In the second step, when the fitting model is established and the counterforce of the top surface of the road surface on the bottom surface of the excitation source generating impact is recorded, the pretreatment delay of the acquisition system, namely the duration tau of the refractory period is considered, and then the fitting model is as follows:

in the second step, the expression of the unit jump function H (-) is as follows:

in the third step, according to the difference of the road surface structure materials, the Poisson ratio mu is as follows: the mu value of the cement concrete pavement is 0.15-0.25; mu of the asphalt concrete pavement is 0.25-0.35; the mu value of the soil subgrade is 0.235 to 0.4.

Compared with the existing roadbed and pavement modulus testing method, the method has the technical effects that the comprehensive dynamic modulus of the roadbed and pavement structure can be obtained only according to the reaction force characteristics of the road surface to the excitation source, and the comprehensive dynamic modulus of the roadbed and pavement structure does not need to be obtained by simultaneously obtaining the reaction force and the displacement or deformation characteristics of the road surface like the existing method, so that the method is simpler and more efficient compared with the existing method.
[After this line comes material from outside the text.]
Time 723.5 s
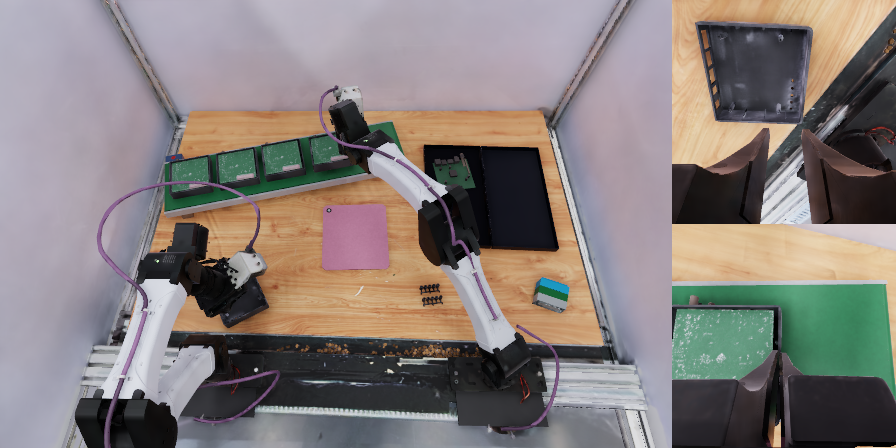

The invention will be further explained with reference to the drawings.

Drawings

FIG. 1 is the reaction force characteristic of the measured rigid impact load acting on the road surface

FIG. 2 is a half sine wave nonlinear fitting method for FWD impact load counter force according to the present invention

Fig. 3 is a time course of the reaction force on the top surface of the cement road surface obtained in the embodiment 1 of the present invention.
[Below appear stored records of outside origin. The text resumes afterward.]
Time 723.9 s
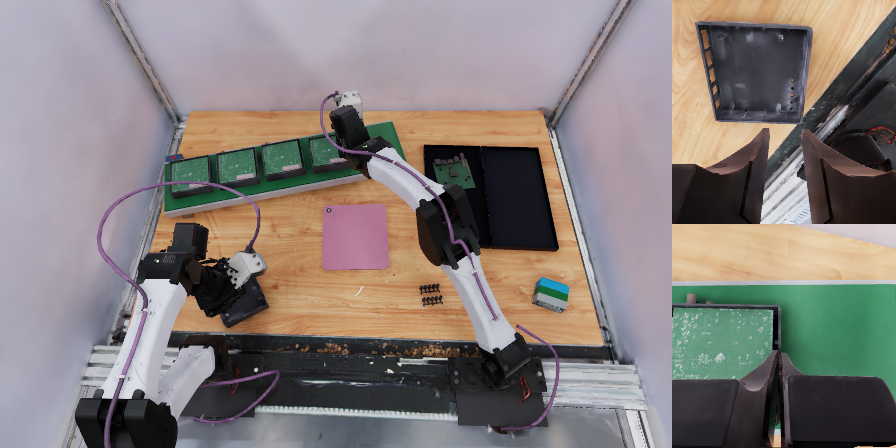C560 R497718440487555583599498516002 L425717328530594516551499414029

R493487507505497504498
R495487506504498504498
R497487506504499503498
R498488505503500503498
FIG. 4 shows the comparative test results of the cement pavement obtained in comparative example 1 of the present invention.

Fig. 5 is a time course of the reaction force of the top surface of the asphalt road surface obtained in example 2 of the present invention.

FIG. 6 is a comparative test result of the asphalt pavement obtained in comparative example 2 of the present invention.

Fig. 7 is a time course of the counter force of the low liquid limit clay subgrade top surface obtained in embodiment 3 of the present invention.

Fig. 8 is a comparison test result of the low liquid limit clay subgrade obtained in comparative example 3 of the invention.

FIG. 9 is a time course of the reaction force on the top surface of the mucky sand subgrade obtained in comparative example 4 of the present invention.

FIG. 10 shows the results of comparative tests on the clay-bonded sand subgrade obtained in comparative example 4 of the present invention.

Detailed Description

Referring to fig. 2, after a lot of previous studies and the results of road surface modulus tests of FWD specified in current road asphalt pavement design specification (JTG D50-2017), it is found that the time course curve of the reaction stress of the road surface on the bottom surface of the rigid drop hammer satisfies an approximate half-sine function after the rigid drop hammer freely falls on the road surface.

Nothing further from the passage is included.